Parehaawa (Parehaoa)
Parehaawa was a ngawha where kumara and putere were cooked, and kumara were also cultivated here. This was a permanent kainga from the time of Toa to Paroa Matenga. There was also a traditional duck hunting ground in this area.
Matauraura was a kumara cultivation inland of the Parehaawa (Parehaoa) hot spring, not far from Ohaaki. Toa had a mara kumara here. The remnants of a cave kumara pit are still visible today. A pa was built at Matauraura for protection during the time of Te Kooti, and remnants of this pa are located on the bend of the Waikato River upstream from the Ohaki Bridge.
Ohaaki ki Waikato
Ohaaki was the name of the nineteenth century settlement first established in the time of Whakarawataua, which included distinctive rua, extensive cultivations and a number of whare. The mara at Ohaaki kainga were Te Mumutu, Te Ruaroa, Te Whakahou, Whariunga, Mapuna and Parehaua. There were many ngawha at Ohaaki, some used for bathing, some for cooking. Kamariera had a whare here as well as Orakei Korako. He farmed livestock and had cultivations at both Ohaaki ki Waikato and Orakei Korako. A church was built here before the time of Reverend Grace (1850). Taupiri was the tohunga karakia under whose mana this church was built.
Te Ohaaki
Te Ohaaki is a well-known ngawha (hot spring). Whawhati had a tuahu to the side of the ngawha. There were cultivations and two waiariki close by, one of which was used as a waiariki tapu.

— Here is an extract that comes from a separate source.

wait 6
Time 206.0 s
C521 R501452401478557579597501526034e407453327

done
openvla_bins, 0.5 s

Awapiripiri was the name given to the inland part of this stream. There were cultivations on the side of the ngawha adjacent to the Awapirpiri stream. There are also ancient urupa in the vicinity.

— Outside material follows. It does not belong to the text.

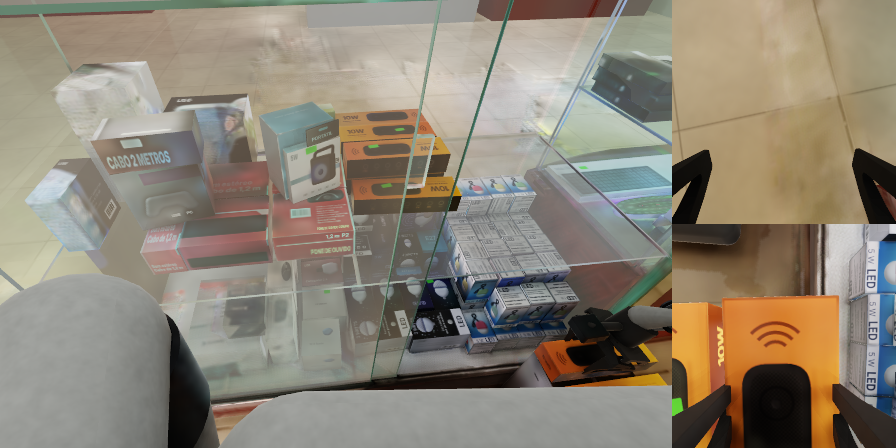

Located south of Reporoa on the Waikato River, the man-made island of Tahunatara was formed after a trench was dug across the headland of the river. Tahunatara was formerly a raupo reserve situated on the Waikato River, where it flows through Broadlands. Both kokopu and ducks were caught at Tahunatara, kumara and other crops were also grown and the first willow trees in the area were planted there.

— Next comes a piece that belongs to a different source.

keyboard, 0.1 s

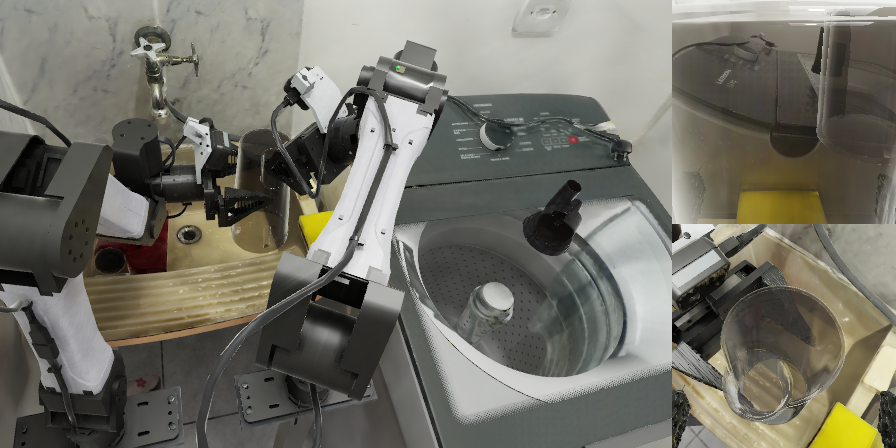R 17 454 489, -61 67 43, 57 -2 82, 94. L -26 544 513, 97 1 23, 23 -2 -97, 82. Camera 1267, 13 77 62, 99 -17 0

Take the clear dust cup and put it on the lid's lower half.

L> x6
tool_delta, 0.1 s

Waimahana is an ancient kainga of Ngati Tahu-Ngati Wahoa, which stood on a bend of the Waikato River, with cultivations of maize, kumara and cabbage. Hamahona Heretaunga had a kainga and cultivations here. A manuka fence was built here by Ngakuru, Paora and Matini. Among those buried at Waimahana are Hinewai, the mother of Tamatehura, and her brother Te Hoe.
Motutahae Island Pa
An island pa, which is now submerged due to the Ohakuri dam. This island pa is where our ancestor Heretaunga was born; he had cultivations at Ohaaki, Waimahanga, Paeroa South and Orakei Korako.
Motutara Island
Motutara was an island in the Waikato River opposite the Ohineparahaki Stream and is now submerged as part of Lake Ohakuri. It is an ancient pa site dating back to the time of Te Rama and features of the pa site were still traceable at the turn of the century, including whare and urupa. Ngati Tahu-Ngati Whaoa lived at Motutara during the time of Rangipaeroa and Patoromu. Principle cultivations of the Motutara pa were at Oruarupuraho and Te Torou-iro on the Paeroa South Block.
Parikawau (Parekawau)
Parakawau was a Ngati Tahu-Ngati Whaoa pa that was attacked by a war party during the time of Pourahi. It is also the name of a nearby fishing ground on the banks of the Waikato River.
Piripekapeka Pa
Piripekapeka pa was located above Orakei-Korako and is the burial place of the chief, Matarae.
Ngawapurua Pa and Cultivations
Occupied by Ngati Tahu-Ngati Whaoa. Ngawapurua pa was flooded when the Ohakuri Dam was built. The cultivations extended along the Waikato River, at the south side of Ohakuri Dam.
The summit of Pohaturoa was an occupied pa site. Ngati Tahu-Ngati Whaoa is one of a number of tribes to have occupied Pohaturoa. This was prior to 1849 when they abandoned the settlement to live on the banks of the Waikato River. A number of whare stood at Pohaturoa, the remnants of a once fully occupied pa can still be seen on the summit today.